В морозном полусумраке — хмурый, суровый лес на том, гористом берегу стоял сомкнутыми рядами, будто поджидающая неприятеля рать. Острые верхушки елей и пихт захочешь — так можно принять и за пики, и за острия шлемов русских воинов. Или за буденовки. В перезвоне наших топоров, в глухом уханье обухов и пешней по толченому льду мне стала чудиться музыка: то «Вставайте, люди русские!..», то «Вставай, страна огромная!..» И даже казалось, что вот-вот сейчас на широкое камское ледовище ворвется не то немецкая «свинья», не то танковый клин.
Над полыньею в прорве между двумя островами дымовой завесой стоял туман, и, похоже, через все шумы слышалось шуршание шуги на стрежне — приглушенным шорохом-рокотом далекого боя: там камская живая вода не уставала биться со смертным холодом. И было непонятно, как она и держится по таким холодам, со всех сторон окруженная каменным льдом, который, наверное, был на реке таким толстым и непробиваемо крепким, каким я не раз видел его в напиленных полутораметровых кубах-блоках, которые, до войны еще, развозили для ледников в склады и магазины. От прорубей и к ним с берега тянулись вереницы женщин и ребятишек, по самые глаза укутанных в платки, с ведрами и кадушками на санках и салазках. И тут-то вот мне, до озноба по коже, сделалось понятным тяжелокаменное и ледовое слово «блокада». И будто знакомая самому, будто начинается тут вот, с берега, где я стою, знаменитая трасса через ледовую Ладогу, которую в газетах и по радио, и еще наверное, те, кто надеялся по ней пройти, ею спастись, называли Дорогой жизни, а те, кого по ней провезли, — Дорогой смерти, — будто я сам по ней пешедралом прошел, и так захотелось пробиться до весны, как, наверное, ленинградским огольцам в прошлую зиму.

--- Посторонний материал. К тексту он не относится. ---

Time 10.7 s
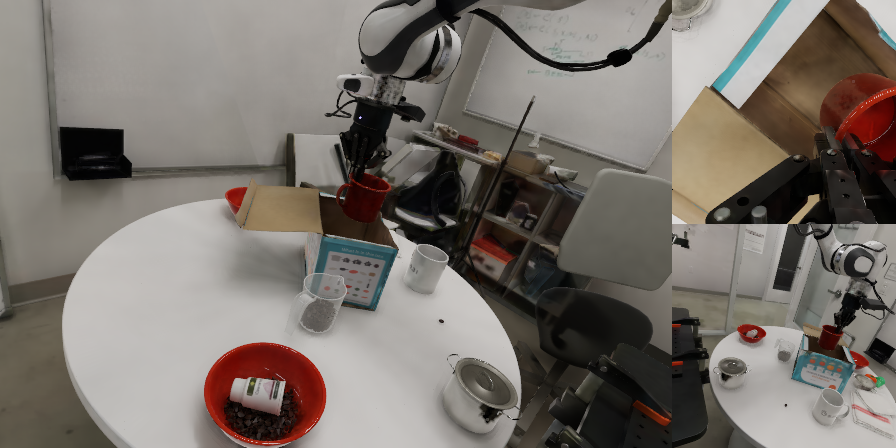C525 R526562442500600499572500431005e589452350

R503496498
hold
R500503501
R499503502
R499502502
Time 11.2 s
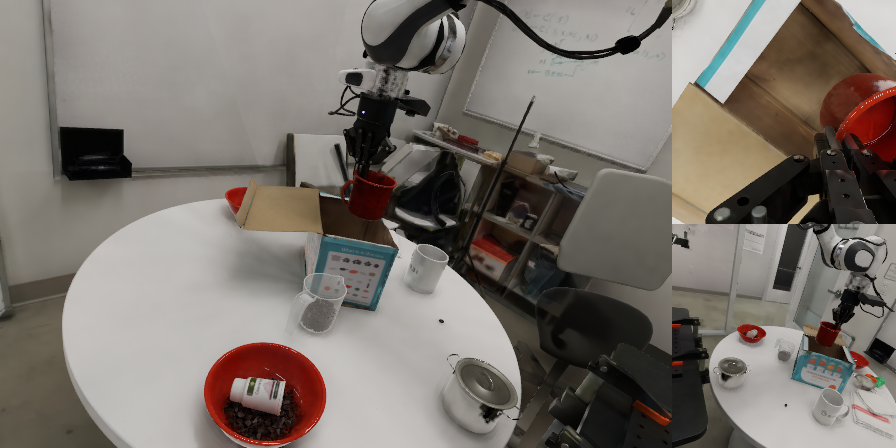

Только был уже не декабрь сорок первого, был декабрь сорок второго, уже месяцочек как Сталинградский и Донской в районе Калача загнули калачечек 23 ноября, сводочку я отличненько помнил; и уже сталинградские фрицы лопали конину и грелись эрзац-валенками, а может, их же и жрали, суки-лошади! И что я видел на Каме не раз и тоже отлично помнил, — так это ледоход. Когда этот хваленый бронированный лед, но уже подточенный, изъеденный и замызганный, крутило и волокло вольной водой, как ей хотелось, прудило в кучи и терло в мелкое крошево.
Трудно было тогда представить реку такой, но память и мысли сами сводили к тому. Я отлично помнил, что ледоход, первая подвижка начинались словно со взрыва.
Обычно это было глубокой ночью, и вдруг повдоль реки проносился гул, от которого просыпался весь город, просыпался и я, на что уж всегда готов сдавать на пожарника, — как сегодня от отцовской канонады.
В тот день, глядя на Каму под декабрьским льдом, я ничего такого высказать бы, конечно, не смог, но чувствовать что-то чувствовал, как и все, наверное. Сейчас-то я соображаю, что кое-что и мы тоже сделали. Пускай пустяк. Что дали нам, то и сделали. А тогда только здорово хотелось. И точно помню, что, видя сумрачный, как перед последним и решительным, лес на том берегу и непробойный лед перед ним, который нам было долбать, я в первый раз отчетливо подумал, что если бы наши — тьфу, тьфу, тьфу на дикой мысли! — легли бы на Волге, а все-таки пропустили немца за реку, мы бы с ним сцепились здесь, на Каме, и сдохли бы, но не ушли отсюда.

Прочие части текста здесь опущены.